Conceptualizing something that can sinter and assemble PV cells was pretty easy, there are broad families of chemistries that work and they mainly differ on input temperatures and output efficiencies. Fairly tractable. But mineral extraction... yeesh, it's extremely difficult.
FWIW on the original article: I think the jump from "insulating wires" to "semiconductor fabs" was kind of obtuse. You don't necessarily need Turing complete PCBs or microchips for most (any?) of this.
> 2. Is there a credible inorganic-only pathway for electrical insulation and semiconductor packaging?
What about glass, SiO2?
One "solution" to these problems is to have the probes land on planets instead of asteroids, and build the necessary infrastructure there.
There is no doubt that compressing a whole industrial supply network into a little probe is incredibly hard.
But I can't see microgravity specifically as a huge challenge. If you can get a probe to another star system, you can probably figure out how to spin it.
The thermodynamic argument seems much more important to the Fermi Paradox than any difficulties in refining material, but I don't think I understand it.
It’s true that current tech can’t do it and he has said it but it doesn’t mean new tech can’t do it. He is assuming other civilizations cannot do it and also assuming probes will be easily detected therefore there are no probes
Honestly, I always assumed that consensus was that replication is the hardest part.
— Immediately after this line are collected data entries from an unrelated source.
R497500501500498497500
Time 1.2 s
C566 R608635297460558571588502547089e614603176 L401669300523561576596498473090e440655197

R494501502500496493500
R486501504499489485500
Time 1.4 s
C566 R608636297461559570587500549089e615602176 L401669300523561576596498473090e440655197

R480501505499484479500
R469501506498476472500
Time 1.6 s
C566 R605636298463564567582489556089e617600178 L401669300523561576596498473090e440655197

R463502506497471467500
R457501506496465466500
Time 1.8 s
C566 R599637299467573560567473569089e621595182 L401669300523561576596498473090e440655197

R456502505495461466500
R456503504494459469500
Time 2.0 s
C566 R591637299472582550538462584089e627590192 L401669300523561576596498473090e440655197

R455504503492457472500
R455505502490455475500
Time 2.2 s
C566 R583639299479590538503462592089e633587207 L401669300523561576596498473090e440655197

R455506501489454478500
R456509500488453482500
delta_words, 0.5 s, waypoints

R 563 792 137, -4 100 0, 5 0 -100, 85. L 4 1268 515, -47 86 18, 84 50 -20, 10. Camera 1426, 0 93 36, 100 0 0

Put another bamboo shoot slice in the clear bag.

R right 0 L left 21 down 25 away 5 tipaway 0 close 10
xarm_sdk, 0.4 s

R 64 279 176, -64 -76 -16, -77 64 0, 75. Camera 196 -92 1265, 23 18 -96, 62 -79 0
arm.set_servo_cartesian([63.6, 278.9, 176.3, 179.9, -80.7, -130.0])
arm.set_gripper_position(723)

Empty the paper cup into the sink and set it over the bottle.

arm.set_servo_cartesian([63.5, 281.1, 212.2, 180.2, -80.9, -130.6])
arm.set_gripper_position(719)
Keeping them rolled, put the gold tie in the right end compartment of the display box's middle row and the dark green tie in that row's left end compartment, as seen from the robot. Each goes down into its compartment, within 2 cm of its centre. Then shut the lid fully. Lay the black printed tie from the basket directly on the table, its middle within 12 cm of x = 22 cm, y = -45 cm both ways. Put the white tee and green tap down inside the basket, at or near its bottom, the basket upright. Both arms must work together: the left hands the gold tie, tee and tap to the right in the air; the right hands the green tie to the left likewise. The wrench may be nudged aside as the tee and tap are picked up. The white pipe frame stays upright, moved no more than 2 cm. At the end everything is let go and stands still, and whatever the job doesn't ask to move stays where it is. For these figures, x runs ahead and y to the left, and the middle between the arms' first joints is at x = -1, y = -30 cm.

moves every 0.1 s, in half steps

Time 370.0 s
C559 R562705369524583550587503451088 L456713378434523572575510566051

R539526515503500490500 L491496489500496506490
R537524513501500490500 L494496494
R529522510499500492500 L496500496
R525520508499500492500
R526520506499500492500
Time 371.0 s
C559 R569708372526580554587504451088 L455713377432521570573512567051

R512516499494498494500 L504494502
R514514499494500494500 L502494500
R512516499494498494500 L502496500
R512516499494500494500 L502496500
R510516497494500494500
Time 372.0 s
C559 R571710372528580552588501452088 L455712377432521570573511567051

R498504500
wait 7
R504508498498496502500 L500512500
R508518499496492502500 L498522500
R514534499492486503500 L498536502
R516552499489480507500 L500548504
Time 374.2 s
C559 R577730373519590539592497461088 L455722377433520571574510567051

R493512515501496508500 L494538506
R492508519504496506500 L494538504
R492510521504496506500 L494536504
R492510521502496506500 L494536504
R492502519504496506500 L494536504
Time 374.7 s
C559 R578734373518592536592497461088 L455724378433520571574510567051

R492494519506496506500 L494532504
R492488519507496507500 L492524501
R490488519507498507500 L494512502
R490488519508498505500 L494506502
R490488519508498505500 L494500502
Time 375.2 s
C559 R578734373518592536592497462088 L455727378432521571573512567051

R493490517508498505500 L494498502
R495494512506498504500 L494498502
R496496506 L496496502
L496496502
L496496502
I believe we have almost none of the technologies required for that.
Whenever I read of von Neumann probes I always thought "How can that even made possible?".
> Shrinking that into a 500 kg seed — or even Freitas’ original 100-ton seed — is not an engineering detail. It may be the entire problem.
How many AI tells can you count there?
But honestly (see what I did there?) the AI slop is reasonably cleaned up in this piece.
However, the essence of the argument has two deep flaws. One is that the time to complete an interstellar voyage is extremely long and you need some exergy, yada, yada, yada. We could start with sending self-replicating probes to the asteroid belt. There is zero chance that we'll attempt to send self-replicating probes to a different star system before we send them inside our own solar system. And the second error is this:
> Bootstrapping this loop [...] is a chicken-and-egg problem that no study I am aware of has worked through at the level of actual process flowsheets.
The fact that the current technology is not adequate, and nobody even attempted to solve such a problem is a weak argument. Three hundred years ago nobody had "worked through the process flowsheets" of making an injection molding machine, or a 3D printer, or a power drill, yet they are all available now.